Tinker’s mother, 31-year-old Delisa Tucker, met the same fate just days later while visiting the site where her son was killed. She was shot in the chest while placing flowers and a candle at the makeshift memorial site, evoking outrage from the principal of Lavizzo Elementary, where Tinker was a student for over a decade of his short life. 

"It’s hard having to hold back tears for kids," Principal Tracey Stelly, who recently hosted a town hall to allow parents and neighbors to air their grief, told the Sun-Times, "and also letting students know that it’s OK to cry, it’s OK to grieve."


The district sent a crisis team before winter break, and the school’s social worker, counselor and psychologist put together a trauma plan for students and staff. Stelly said she has created "safe rooms" in the building where students, with an adult present, can write down reflections or just sit still to allow them to process losing a classmate. 

"I don’t know if people understand," Stelly said, describing how Tinker’s death affects her too. "We know that it hurts their families deeply. But we’re a part of the kids’ families, too. I have kids for 11, sometimes 12 years. ... And that’s a huge impact on an educator."

In October, a 14-year-old freshman and a school security guard were both wounded by gunfire while walking out of Phillips Academy High School as bullets flew around dismissal. 

As no arrests were immediately announced, and no explanation from police as to what prompted the shooting, parents demanded more counseling for their children to cope and Principal Matthew Sullivan said in November he was brainstorming other ideas, such as campus beautification projects and yoga classes, Block Club Chicago reported. 

"Imagine all those kids at Phillips right now, how traumatized they are by one of their freshmen being shot at the school, their security guard being shot," the Rev. Michael Pfleger told the Sun-Times. "And this is throughout the South and the West sides. The trauma that’s suffered by families, by whole communities, by whole neighborhoods."

Simeon High School lost two students in September in separate shootings that happened just hours apart on Chicago’s South Side. 

Jamari Williams, a 15-year-old junior varsity football player, was shot shortly after dismissal near a popular hangout for students just down the street from the school when police say a black car approached and someone opened fired. 

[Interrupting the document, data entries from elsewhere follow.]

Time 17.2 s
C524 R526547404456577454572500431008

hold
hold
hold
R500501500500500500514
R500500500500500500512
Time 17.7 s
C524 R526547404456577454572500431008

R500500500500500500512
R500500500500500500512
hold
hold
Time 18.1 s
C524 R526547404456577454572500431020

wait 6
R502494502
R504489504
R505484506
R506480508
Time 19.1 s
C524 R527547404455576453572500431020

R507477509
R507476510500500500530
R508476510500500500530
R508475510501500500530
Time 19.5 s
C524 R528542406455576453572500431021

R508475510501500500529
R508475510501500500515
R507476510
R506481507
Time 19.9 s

"To see something tragic like this happen, it's heartbreaking," football coach Darryl Smith told WLS-TV following Williams’ death. "It's just like a broken record, every day we turn the news on, another child shot, another teenager shot, and when you have some sort of contact with the child it's heartbreaking."

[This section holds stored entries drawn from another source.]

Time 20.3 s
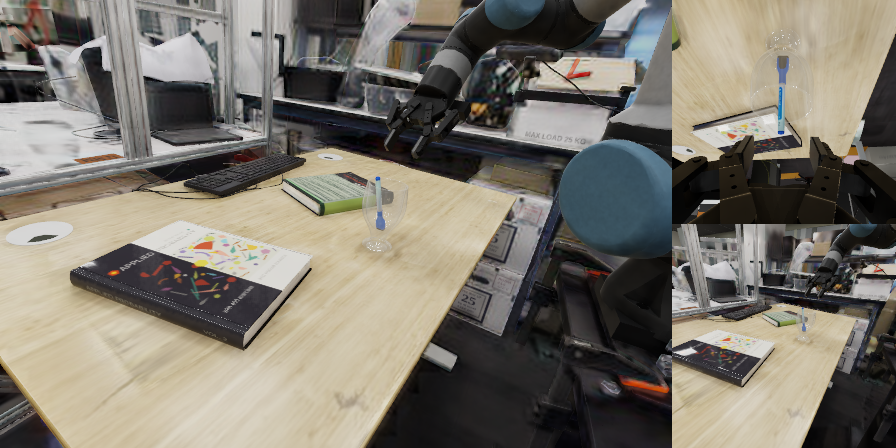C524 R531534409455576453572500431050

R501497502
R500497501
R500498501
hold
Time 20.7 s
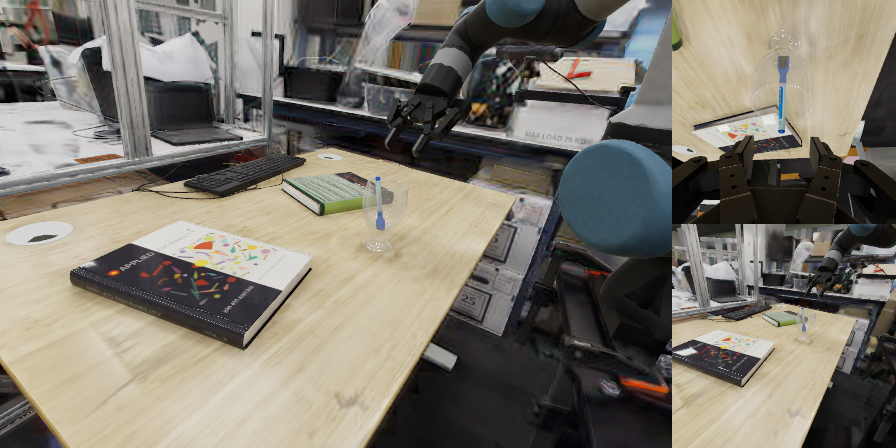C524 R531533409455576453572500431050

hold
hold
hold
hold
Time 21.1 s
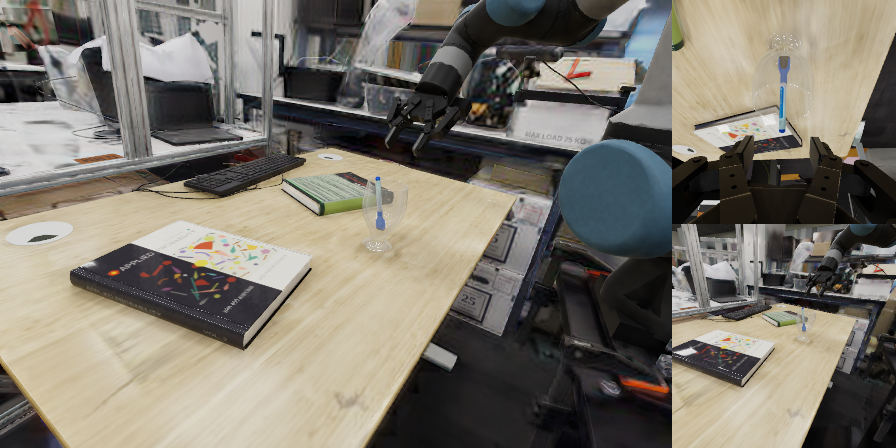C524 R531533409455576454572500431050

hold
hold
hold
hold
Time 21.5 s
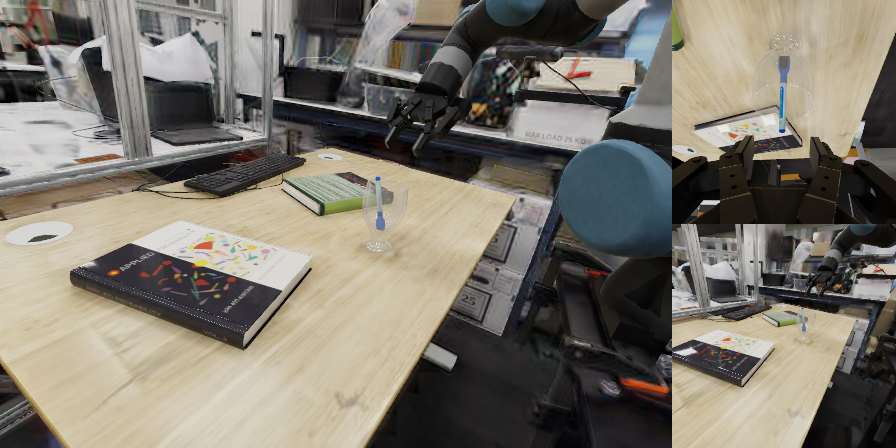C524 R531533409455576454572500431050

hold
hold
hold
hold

Four hours later, 15-year-old Kentrell McNeal, who volunteered for Good Kids Mad City, a group that fights to end violence, was shot and killed outside a Hyde Park McDonald's. A 14-year-old companion with McNeal was also wounded in the shooting. 

"It's heartbreaking. They call it the Simeon curse because we lose a student every year," a student at the same high school, Aie'rianna Williams, told WLS-TV at the time. "When is it going to stop? Because we all know when we graduate it's not going to stop. We're going to hear about it again, and again. It's tiring." 

As virtual learning was still in effect in 2020, school communities mourned the losses of their students killed due to gun violence through virtual therapy sessions. Now that in-person learning has resumed, administrators say grieving a classmate’s death takes time. 


Shortly after students at John Hay Community Academy began their summer 2020 break, parents received a mass email announcing that 13-year-old student Amaria Jones had been killed. She was struck by stray bullet in her living room over Father’s Day weekend. 

"We’re still dealing with her death. It’s part of a day-to-day process," Principal Latrese Mathis, recalling how students wore purple in September to remember Jones’ birthday. "The schools are a place of healing. But at the same time it’s still a work in progress. Because there’s nothing that gets you over this. It’s very hard to see a child murdered."